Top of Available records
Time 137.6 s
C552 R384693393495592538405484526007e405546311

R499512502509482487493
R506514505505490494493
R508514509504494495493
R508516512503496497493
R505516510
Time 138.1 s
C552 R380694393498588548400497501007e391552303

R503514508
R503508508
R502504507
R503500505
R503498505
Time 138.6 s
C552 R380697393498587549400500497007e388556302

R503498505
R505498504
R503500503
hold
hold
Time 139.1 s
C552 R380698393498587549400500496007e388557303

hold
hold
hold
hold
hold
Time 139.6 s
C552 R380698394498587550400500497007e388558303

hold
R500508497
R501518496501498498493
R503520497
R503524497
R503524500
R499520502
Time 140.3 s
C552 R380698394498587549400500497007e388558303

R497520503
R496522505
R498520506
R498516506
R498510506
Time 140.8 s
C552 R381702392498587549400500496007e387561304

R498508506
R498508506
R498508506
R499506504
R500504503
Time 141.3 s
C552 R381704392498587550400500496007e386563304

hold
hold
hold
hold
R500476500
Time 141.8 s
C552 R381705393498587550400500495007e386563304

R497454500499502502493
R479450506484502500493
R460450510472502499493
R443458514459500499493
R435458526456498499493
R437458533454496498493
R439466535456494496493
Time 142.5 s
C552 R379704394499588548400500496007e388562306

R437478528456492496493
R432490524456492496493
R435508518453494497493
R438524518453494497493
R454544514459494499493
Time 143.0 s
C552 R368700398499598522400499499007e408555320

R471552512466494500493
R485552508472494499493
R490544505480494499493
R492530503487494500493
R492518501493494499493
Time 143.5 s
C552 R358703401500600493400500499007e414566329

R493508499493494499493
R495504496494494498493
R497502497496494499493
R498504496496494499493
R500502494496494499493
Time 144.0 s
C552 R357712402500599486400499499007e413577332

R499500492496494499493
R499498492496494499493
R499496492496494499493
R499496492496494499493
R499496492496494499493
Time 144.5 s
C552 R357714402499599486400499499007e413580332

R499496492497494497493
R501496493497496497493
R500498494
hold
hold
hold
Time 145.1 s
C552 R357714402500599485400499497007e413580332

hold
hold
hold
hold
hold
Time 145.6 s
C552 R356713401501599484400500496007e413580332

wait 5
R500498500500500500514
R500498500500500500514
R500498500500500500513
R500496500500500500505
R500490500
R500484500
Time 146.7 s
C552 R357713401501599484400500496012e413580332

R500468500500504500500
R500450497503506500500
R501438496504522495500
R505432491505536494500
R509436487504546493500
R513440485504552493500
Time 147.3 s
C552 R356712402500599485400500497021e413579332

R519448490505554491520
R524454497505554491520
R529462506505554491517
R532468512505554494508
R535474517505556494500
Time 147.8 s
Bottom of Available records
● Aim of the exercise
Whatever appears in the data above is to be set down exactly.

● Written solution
Time 137.6 s
C552 R384693393495592538405484526007e405546311

R499512502509482487493
R506514505505490494493
R508514509504494495493
R508516512503496497493
R505516510
Time 138.1 s
C552 R380694393498588548400497501007e391552303

R503514508
R503508508
R502504507
R503500505
R503498505
Time 138.6 s
C552 R380697393498587549400500497007e388556302

R503498505
R505498504
R503500503
hold
hold
Time 139.1 s
C552 R380698393498587549400500496007e388557303

hold
hold
hold
hold
hold
Time 139.6 s
C552 R380698394498587550400500497007e388558303

hold
R500508497
R501518496501498498493
R503520497
R503524497
R503524500
R499520502
Time 140.3 s
C552 R380698394498587549400500497007e388558303

R497520503
R496522505
R498520506
R498516506
R498510506
Time 140.8 s
C552 R381702392498587549400500496007e387561304

R498508506
R498508506
R498508506
R499506504
R500504503
Time 141.3 s
C552 R381704392498587550400500496007e386563304

hold
hold
hold
hold
R500476500
Time 141.8 s
C552 R381705393498587550400500495007e386563304

R497454500499502502493
R479450506484502500493
R460450510472502499493
R443458514459500499493
R435458526456498499493
R437458533454496498493
R439466535456494496493
Time 142.5 s
C552 R379704394499588548400500496007e388562306

R437478528456492496493
R432490524456492496493
R435508518453494497493
R438524518453494497493
R454544514459494499493
Time 143.0 s
C552 R368700398499598522400499499007e408555320

R471552512466494500493
R485552508472494499493
R490544505480494499493
R492530503487494500493
R492518501493494499493
Time 143.5 s
C552 R358703401500600493400500499007e414566329

R493508499493494499493
R495504496494494498493
R497502497496494499493
R498504496496494499493
R500502494496494499493
Time 144.0 s
C552 R357712402500599486400499499007e413577332

R499500492496494499493
R499498492496494499493
R499496492496494499493
R499496492496494499493
R499496492496494499493
Time 144.5 s
C552 R357714402499599486400499499007e413580332

R499496492497494497493
R501496493497496497493
R500498494
hold
hold
hold
Time 145.1 s
C552 R357714402500599485400499497007e413580332

hold
hold
hold
hold
hold
Time 145.6 s
C552 R356713401501599484400500496007e413580332

wait 5
R500498500500500500514
R500498500500500500514
R500498500500500500513
R500496500500500500505
R500490500
R500484500
Time 146.7 s
C552 R357713401501599484400500496012e413580332

R500468500500504500500
R500450497503506500500
R501438496504522495500
R505432491505536494500
R509436487504546493500
R513440485504552493500
Time 147.3 s
C552 R356712402500599485400500497021e413579332

R519448490505554491520
R524454497505554491520
R529462506505554491517
R532468512505554494508
R535474517505556494500
Time 147.8 s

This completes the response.